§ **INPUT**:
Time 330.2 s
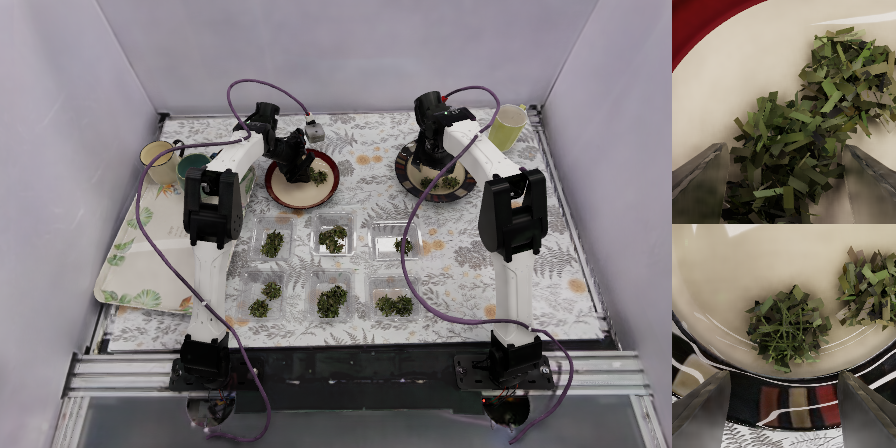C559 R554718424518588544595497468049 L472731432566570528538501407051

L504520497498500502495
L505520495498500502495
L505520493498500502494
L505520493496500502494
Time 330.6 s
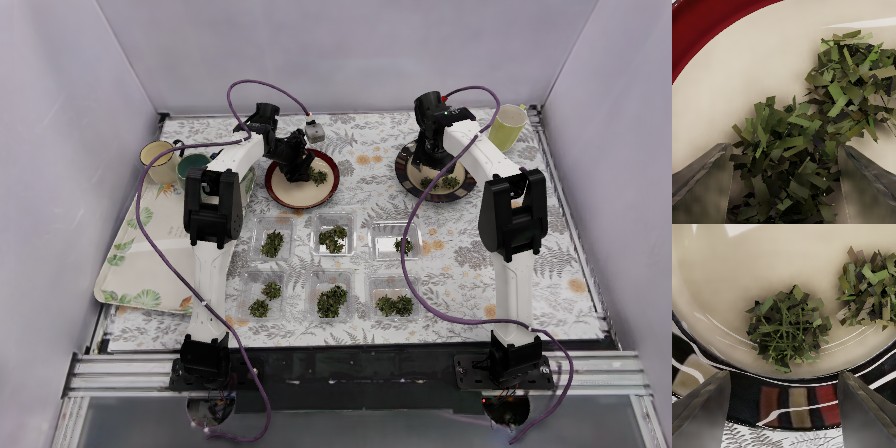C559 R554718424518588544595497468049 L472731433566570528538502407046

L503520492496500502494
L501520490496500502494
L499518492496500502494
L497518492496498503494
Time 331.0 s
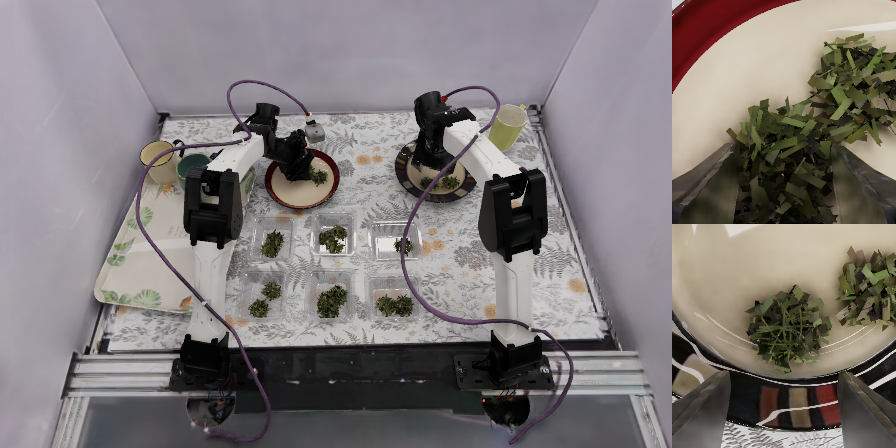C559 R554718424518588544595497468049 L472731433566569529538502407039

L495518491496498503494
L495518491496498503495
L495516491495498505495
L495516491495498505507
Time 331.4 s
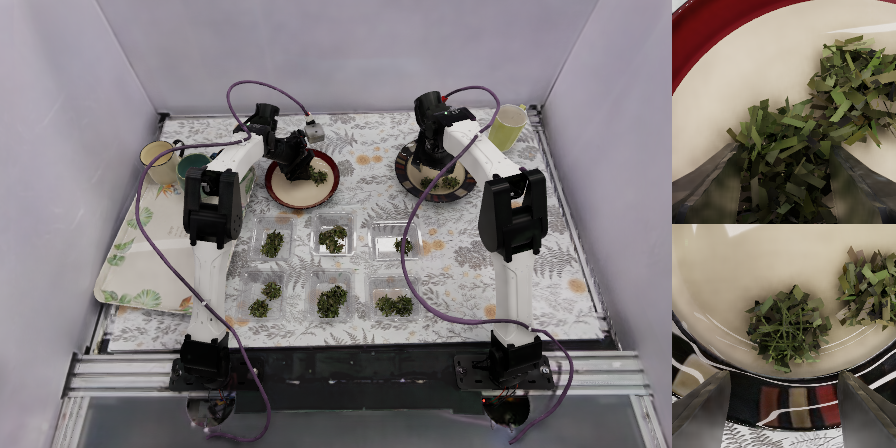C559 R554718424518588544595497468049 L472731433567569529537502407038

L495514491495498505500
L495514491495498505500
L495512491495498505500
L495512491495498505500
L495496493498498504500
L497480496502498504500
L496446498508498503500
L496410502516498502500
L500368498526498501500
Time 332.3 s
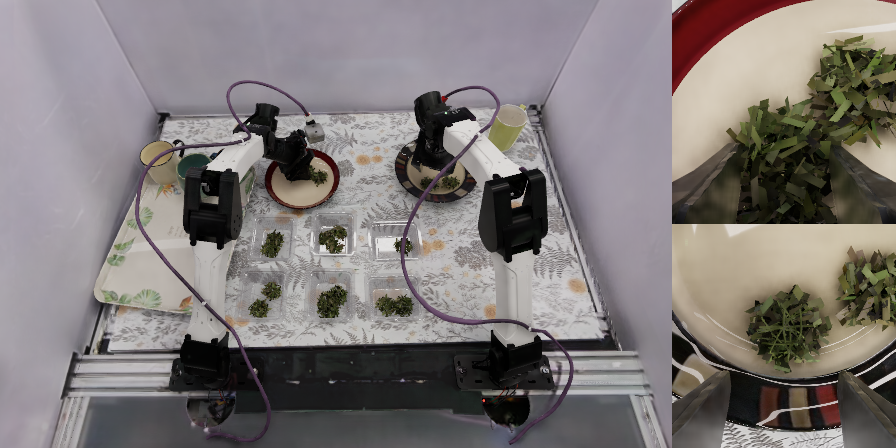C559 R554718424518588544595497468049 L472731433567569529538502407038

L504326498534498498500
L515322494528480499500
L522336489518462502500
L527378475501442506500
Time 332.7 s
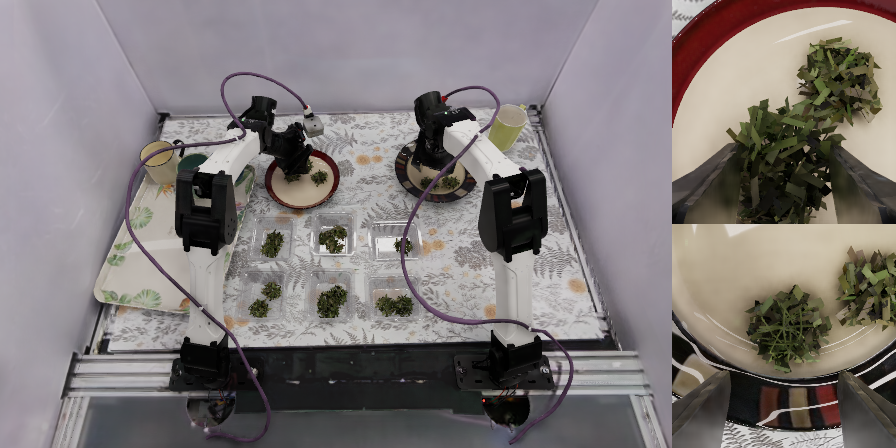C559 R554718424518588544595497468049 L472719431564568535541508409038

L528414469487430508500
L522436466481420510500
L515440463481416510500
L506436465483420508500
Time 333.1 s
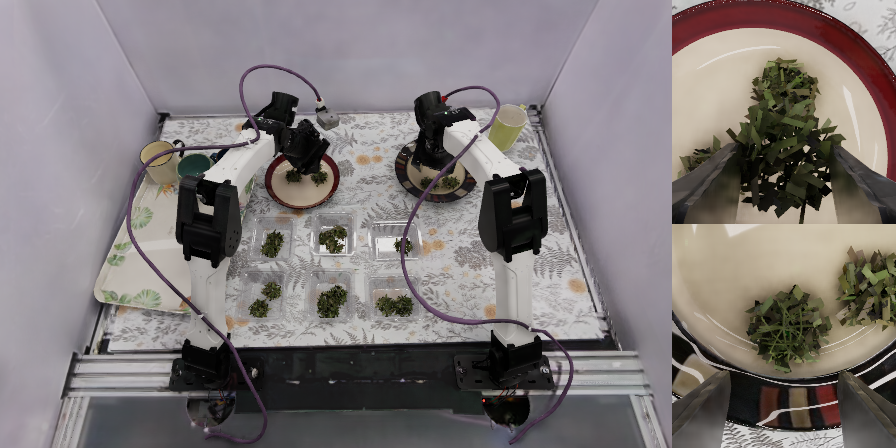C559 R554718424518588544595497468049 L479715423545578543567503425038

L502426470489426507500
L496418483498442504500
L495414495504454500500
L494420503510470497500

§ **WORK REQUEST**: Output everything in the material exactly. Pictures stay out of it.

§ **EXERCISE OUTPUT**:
Time 330.2 s
C559 R554718424518588544595497468049 L472731432566570528538501407051

L504520497498500502495
L505520495498500502495
L505520493498500502494
L505520493496500502494
Time 330.6 s
C559 R554718424518588544595497468049 L472731433566570528538502407046

L503520492496500502494
L501520490496500502494
L499518492496500502494
L497518492496498503494
Time 331.0 s
C559 R554718424518588544595497468049 L472731433566569529538502407039

L495518491496498503494
L495518491496498503495
L495516491495498505495
L495516491495498505507
Time 331.4 s
C559 R554718424518588544595497468049 L472731433567569529537502407038

L495514491495498505500
L495514491495498505500
L495512491495498505500
L495512491495498505500
L495496493498498504500
L497480496502498504500
L496446498508498503500
L496410502516498502500
L500368498526498501500
Time 332.3 s
C559 R554718424518588544595497468049 L472731433567569529538502407038

L504326498534498498500
L515322494528480499500
L522336489518462502500
L527378475501442506500
Time 332.7 s
C559 R554718424518588544595497468049 L472719431564568535541508409038

L528414469487430508500
L522436466481420510500
L515440463481416510500
L506436465483420508500
Time 333.1 s
C559 R554718424518588544595497468049 L479715423545578543567503425038

L502426470489426507500
L496418483498442504500
L495414495504454500500
L494420503510470497500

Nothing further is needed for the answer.